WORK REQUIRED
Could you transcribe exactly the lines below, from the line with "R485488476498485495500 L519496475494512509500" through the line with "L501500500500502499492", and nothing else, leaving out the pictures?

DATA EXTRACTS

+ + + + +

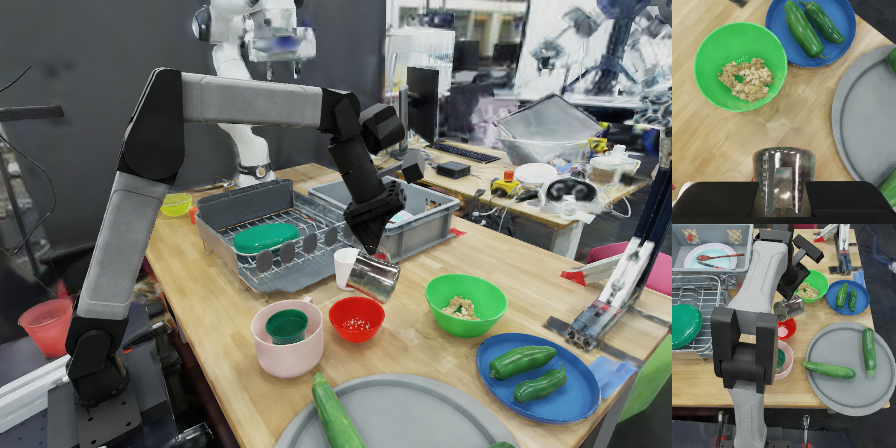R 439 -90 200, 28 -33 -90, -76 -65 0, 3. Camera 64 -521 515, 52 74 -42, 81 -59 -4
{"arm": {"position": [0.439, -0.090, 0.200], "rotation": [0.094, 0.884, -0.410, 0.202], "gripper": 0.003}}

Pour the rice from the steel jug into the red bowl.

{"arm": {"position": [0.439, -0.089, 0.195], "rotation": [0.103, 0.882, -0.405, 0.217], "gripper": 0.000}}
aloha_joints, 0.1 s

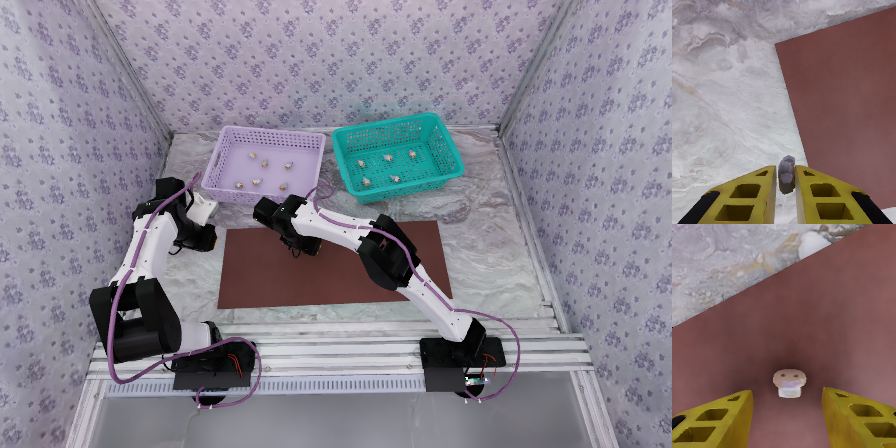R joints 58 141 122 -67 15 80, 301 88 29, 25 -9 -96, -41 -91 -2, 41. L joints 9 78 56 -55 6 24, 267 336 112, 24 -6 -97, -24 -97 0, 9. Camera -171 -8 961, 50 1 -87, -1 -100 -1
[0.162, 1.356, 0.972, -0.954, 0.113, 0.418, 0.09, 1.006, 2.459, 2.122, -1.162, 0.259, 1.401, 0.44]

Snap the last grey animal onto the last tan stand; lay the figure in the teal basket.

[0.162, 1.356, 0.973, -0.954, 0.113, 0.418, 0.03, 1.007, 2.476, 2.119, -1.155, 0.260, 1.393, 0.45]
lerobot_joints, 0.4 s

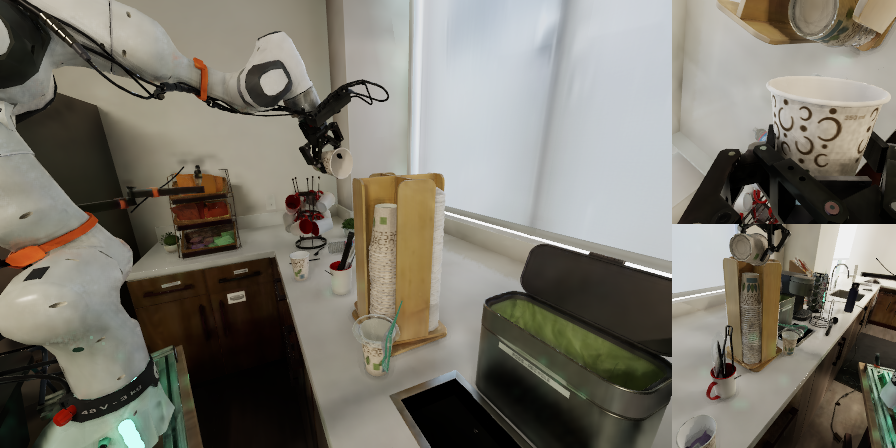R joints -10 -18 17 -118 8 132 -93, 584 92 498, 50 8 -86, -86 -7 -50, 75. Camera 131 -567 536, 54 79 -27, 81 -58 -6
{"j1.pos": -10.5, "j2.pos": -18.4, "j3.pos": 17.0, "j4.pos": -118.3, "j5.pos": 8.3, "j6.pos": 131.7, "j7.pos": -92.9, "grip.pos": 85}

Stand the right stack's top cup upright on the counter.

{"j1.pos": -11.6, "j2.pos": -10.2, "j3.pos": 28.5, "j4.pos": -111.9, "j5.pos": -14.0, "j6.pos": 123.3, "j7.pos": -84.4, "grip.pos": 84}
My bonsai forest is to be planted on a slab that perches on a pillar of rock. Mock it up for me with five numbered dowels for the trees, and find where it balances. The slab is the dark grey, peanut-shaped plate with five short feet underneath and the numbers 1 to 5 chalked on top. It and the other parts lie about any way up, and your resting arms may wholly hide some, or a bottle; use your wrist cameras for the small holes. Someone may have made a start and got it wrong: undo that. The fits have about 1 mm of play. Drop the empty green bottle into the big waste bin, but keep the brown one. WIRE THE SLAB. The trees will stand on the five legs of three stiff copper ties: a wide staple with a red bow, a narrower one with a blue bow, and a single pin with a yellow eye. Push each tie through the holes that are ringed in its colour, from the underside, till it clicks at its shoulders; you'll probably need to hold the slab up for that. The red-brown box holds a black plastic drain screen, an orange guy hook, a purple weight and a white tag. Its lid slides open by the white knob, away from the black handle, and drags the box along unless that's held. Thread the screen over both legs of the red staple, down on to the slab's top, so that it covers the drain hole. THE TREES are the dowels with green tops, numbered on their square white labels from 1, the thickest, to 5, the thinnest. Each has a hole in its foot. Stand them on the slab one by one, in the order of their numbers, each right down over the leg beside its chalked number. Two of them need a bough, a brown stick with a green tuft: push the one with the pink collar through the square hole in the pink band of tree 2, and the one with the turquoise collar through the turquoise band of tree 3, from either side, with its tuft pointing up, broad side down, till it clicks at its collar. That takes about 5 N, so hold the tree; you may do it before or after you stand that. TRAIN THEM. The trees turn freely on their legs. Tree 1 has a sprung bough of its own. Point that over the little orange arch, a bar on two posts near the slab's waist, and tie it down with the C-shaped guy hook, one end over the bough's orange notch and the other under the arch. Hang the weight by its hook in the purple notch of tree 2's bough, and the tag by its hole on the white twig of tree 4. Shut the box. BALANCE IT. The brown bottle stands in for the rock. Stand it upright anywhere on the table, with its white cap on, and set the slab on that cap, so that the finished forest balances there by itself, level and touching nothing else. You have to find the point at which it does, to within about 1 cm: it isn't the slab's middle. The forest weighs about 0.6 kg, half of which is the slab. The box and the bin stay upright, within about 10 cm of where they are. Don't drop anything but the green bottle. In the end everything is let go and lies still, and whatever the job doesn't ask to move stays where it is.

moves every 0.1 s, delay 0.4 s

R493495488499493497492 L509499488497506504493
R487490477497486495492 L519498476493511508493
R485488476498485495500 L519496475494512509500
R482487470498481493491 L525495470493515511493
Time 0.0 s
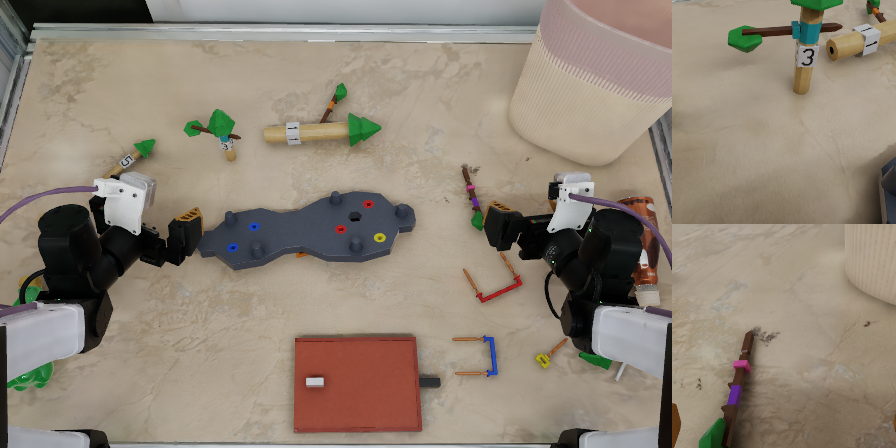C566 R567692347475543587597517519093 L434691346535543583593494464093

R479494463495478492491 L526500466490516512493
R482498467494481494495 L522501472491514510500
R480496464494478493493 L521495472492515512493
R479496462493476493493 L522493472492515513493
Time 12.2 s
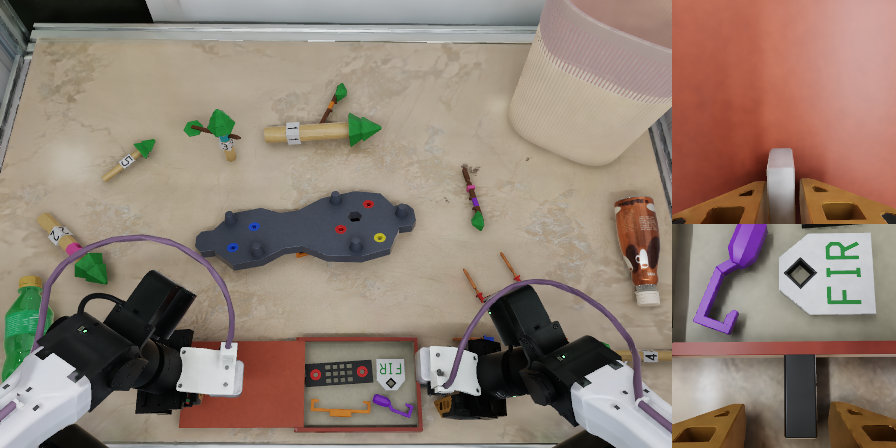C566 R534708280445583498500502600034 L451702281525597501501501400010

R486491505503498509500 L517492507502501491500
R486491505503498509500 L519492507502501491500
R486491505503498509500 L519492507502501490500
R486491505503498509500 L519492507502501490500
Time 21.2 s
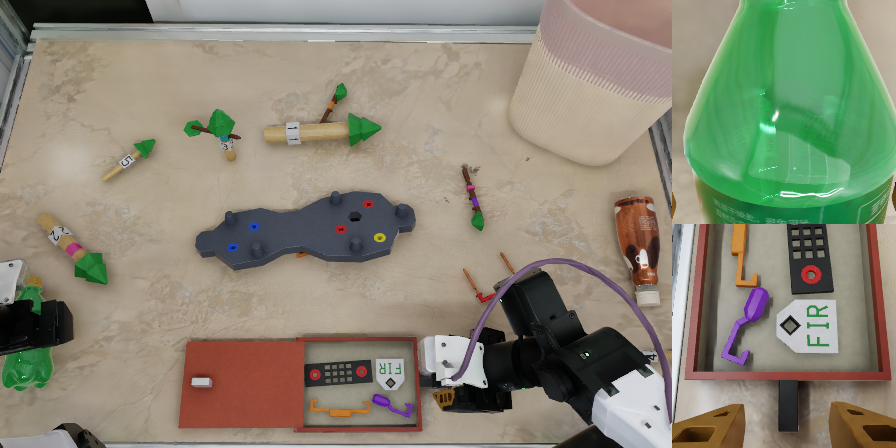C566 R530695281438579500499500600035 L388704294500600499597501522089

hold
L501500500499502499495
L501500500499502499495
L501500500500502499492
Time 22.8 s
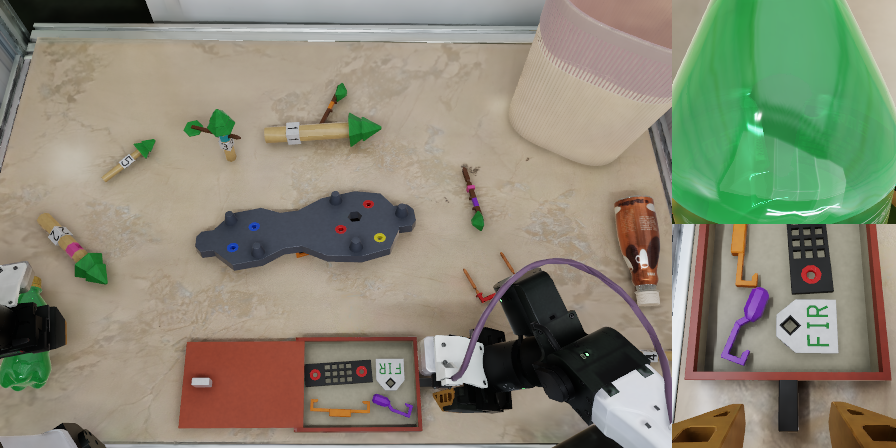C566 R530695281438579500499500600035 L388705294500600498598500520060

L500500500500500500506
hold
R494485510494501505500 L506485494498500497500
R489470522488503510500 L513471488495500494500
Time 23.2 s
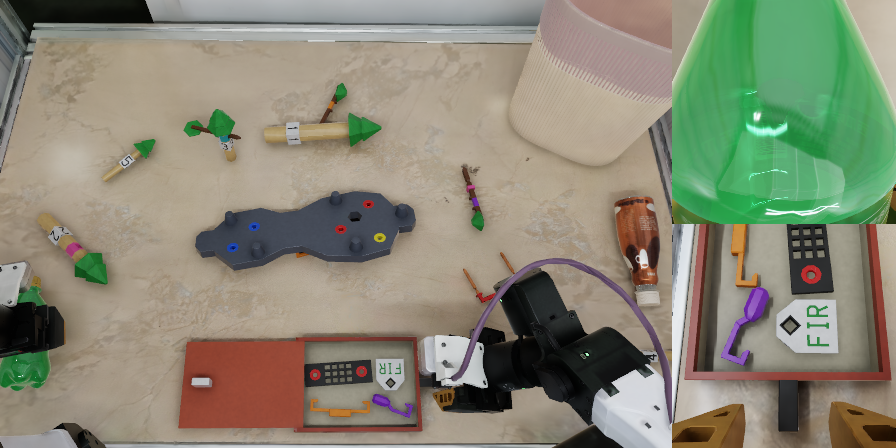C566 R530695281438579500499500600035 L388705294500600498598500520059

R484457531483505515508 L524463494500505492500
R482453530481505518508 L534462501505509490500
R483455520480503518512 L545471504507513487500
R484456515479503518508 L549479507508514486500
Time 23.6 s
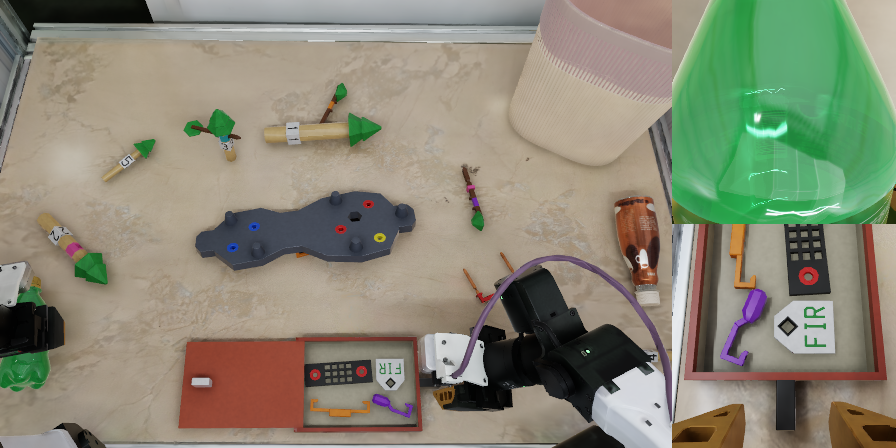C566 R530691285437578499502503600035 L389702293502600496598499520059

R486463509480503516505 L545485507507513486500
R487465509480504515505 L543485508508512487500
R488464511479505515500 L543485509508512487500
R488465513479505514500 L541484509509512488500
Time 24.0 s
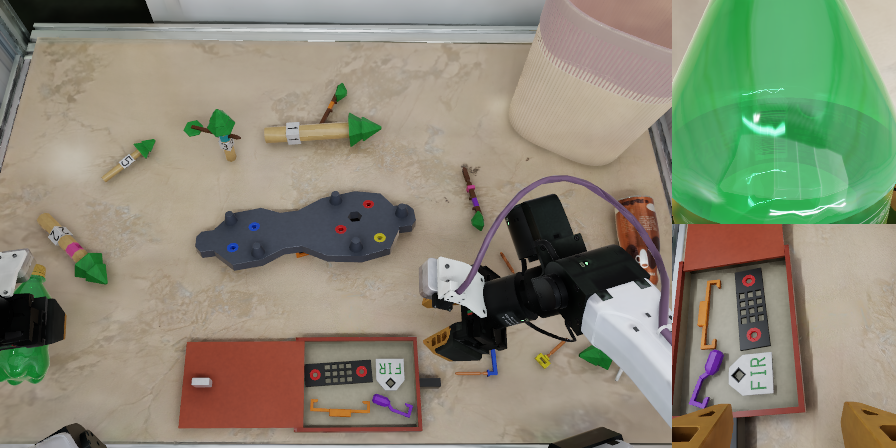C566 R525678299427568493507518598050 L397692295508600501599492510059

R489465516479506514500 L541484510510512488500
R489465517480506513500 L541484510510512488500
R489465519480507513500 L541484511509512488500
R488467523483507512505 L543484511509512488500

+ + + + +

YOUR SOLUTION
R485488476498485495500 L519496475494512509500
R482487470498481493491 L525495470493515511493
Time 0.0 s
C566 R567692347475543587597517519093 L434691346535543583593494464093

R479494463495478492491 L526500466490516512493
R482498467494481494495 L522501472491514510500
R480496464494478493493 L521495472492515512493
R479496462493476493493 L522493472492515513493
Time 12.2 s
C566 R534708280445583498500502600034 L451702281525597501501501400010

R486491505503498509500 L517492507502501491500
R486491505503498509500 L519492507502501491500
R486491505503498509500 L519492507502501490500
R486491505503498509500 L519492507502501490500
Time 21.2 s
C566 R530695281438579500499500600035 L388704294500600499597501522089

hold
L501500500499502499495
L501500500499502499495
L501500500500502499492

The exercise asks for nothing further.